(Be patient and watch to the end!)
This video was taken last night as I was walking to the bus on my way to a concert by the OSM (Montreal Symphony Orchestra). All the seats were pretty much full; most Montrealers just deal with the weather and do what they were planning to do anyway. At the end there was a standing ovation, and the conductor, Kent Nagano, who is relatively new to the city and already beloved, addressed the audience. "This is a special day for me," he said, "because I have never seen so much snow in my life!" He went on to say that it made him feel like Christmas, and offered a beautiful encore -- Beethoven's Egmont Overture - to the audience as a gift.
I'll probably go to a couple other concerts during the season; my ticket, in the balcony, cost $22.50 which is enough that I/we don't go often but feel we can if there's something we really want to see. Access to cultural events is, obviously, one of the things I most love about being here. Last night's concert included a pre-performance discussion; Arnold Schoenberg's Symphonie de chambre no. 1; Mozart's third violin concerto played by guest soloist Hilary Hahn (the main reason I went); and Beethoven's Fifth Symphony. Nagano is programming all of Beethoven's symphonies during his first two years here, and even though it's so well known and I've heard recordings so many times, this was a really excellent, exciting performance; I don't think I've ever heard it performed live before.
When I arrived, I found my seat next to a man who was alone, and reading L'Art du Bonheur, by the Dalai Lama. I didn't interrupt him but took out my own book and read until the concert began. After the Schoenberg it was clear that there would be a wait until the rest of the orchestra took their places, so I decided to try striking up a conversation and maybe get some French practice. "Que pensez-vous?" I asked. He smiled, and we began talking about modern music, how much concentration it took to listen to it, and about our own musical backgrounds. After Hilary Hahn had played and the intermission began, we continued talking about the Dalai Lama, Montreal as a city, and eventually about where I had come from. All this in French; I was pleased and a little curious because he didn't switch into English; I was getting a good workout in both speaking and listening.
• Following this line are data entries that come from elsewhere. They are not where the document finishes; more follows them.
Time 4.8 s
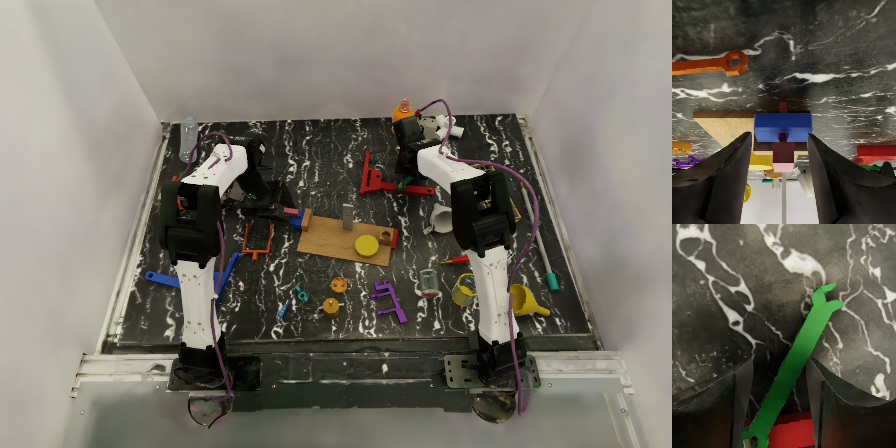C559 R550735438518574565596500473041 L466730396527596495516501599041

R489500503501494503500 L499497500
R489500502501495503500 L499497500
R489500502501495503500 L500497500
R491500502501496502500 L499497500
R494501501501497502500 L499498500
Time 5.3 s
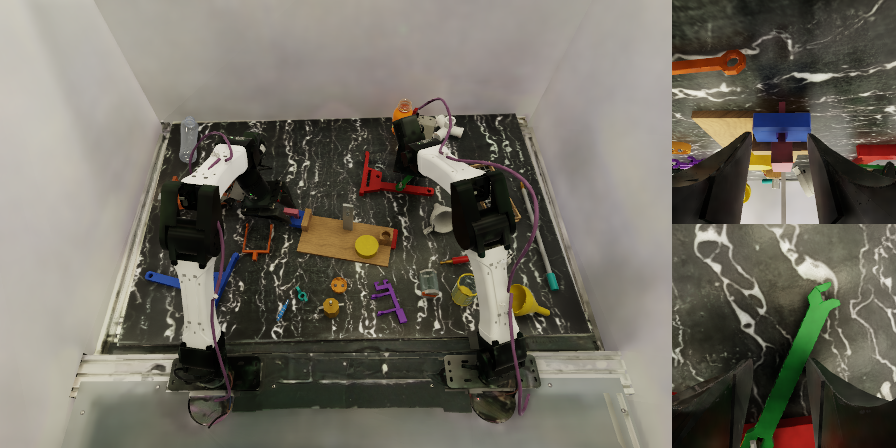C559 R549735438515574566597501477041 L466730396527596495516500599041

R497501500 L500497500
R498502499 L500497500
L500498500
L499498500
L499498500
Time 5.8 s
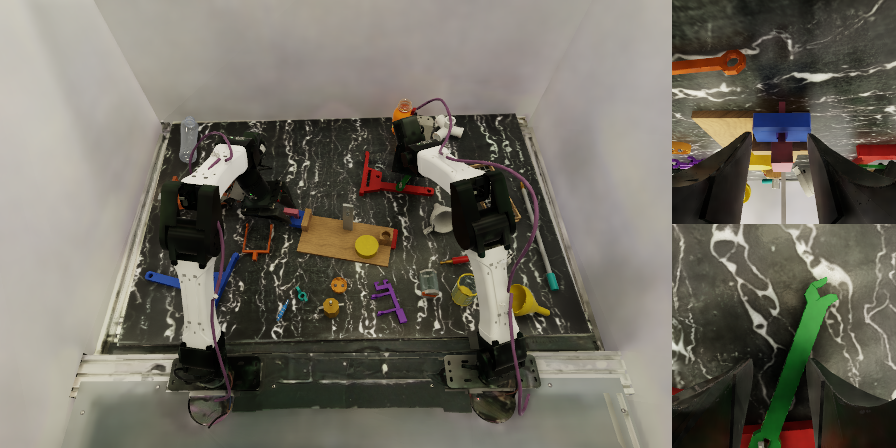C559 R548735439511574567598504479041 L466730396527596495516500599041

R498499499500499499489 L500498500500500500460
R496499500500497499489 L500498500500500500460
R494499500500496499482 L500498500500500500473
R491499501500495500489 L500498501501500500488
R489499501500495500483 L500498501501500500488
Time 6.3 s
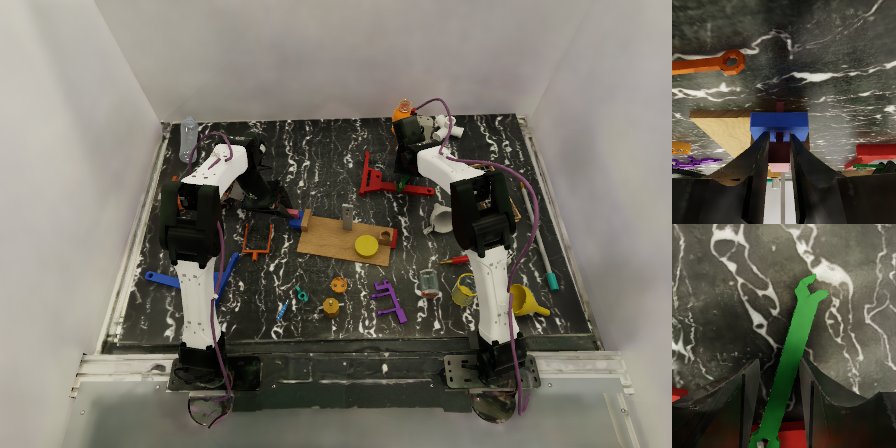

"Oh," he said, finally, still in French, "you speak French well, did you learn back in Vermont?" I rolled my eyes, since I know that's not even close to true, and that I had been blundering along all evening, making plenty of mistakes. I told him I had studied the language in school but that had been a very long time ago; I was trying to improve and slowly it was getting better. "Vraiment," he said, "vous parlez très bien; je le sais, je suis professeur du francais à McGill!" At which point I wanted to fall down through the balcon, mezzanine, corbeil, and parterre into the underground! Instead I laughed, and from then on we spoke in both French and English, finally saying goodbye as I went off to the metro to go home, and he took off on foot. "Vous êtes au pied?" I asked. "Oui, je suis à pied," he answered, without emphasis on my mistake. I nodded and repeated, "à pied!"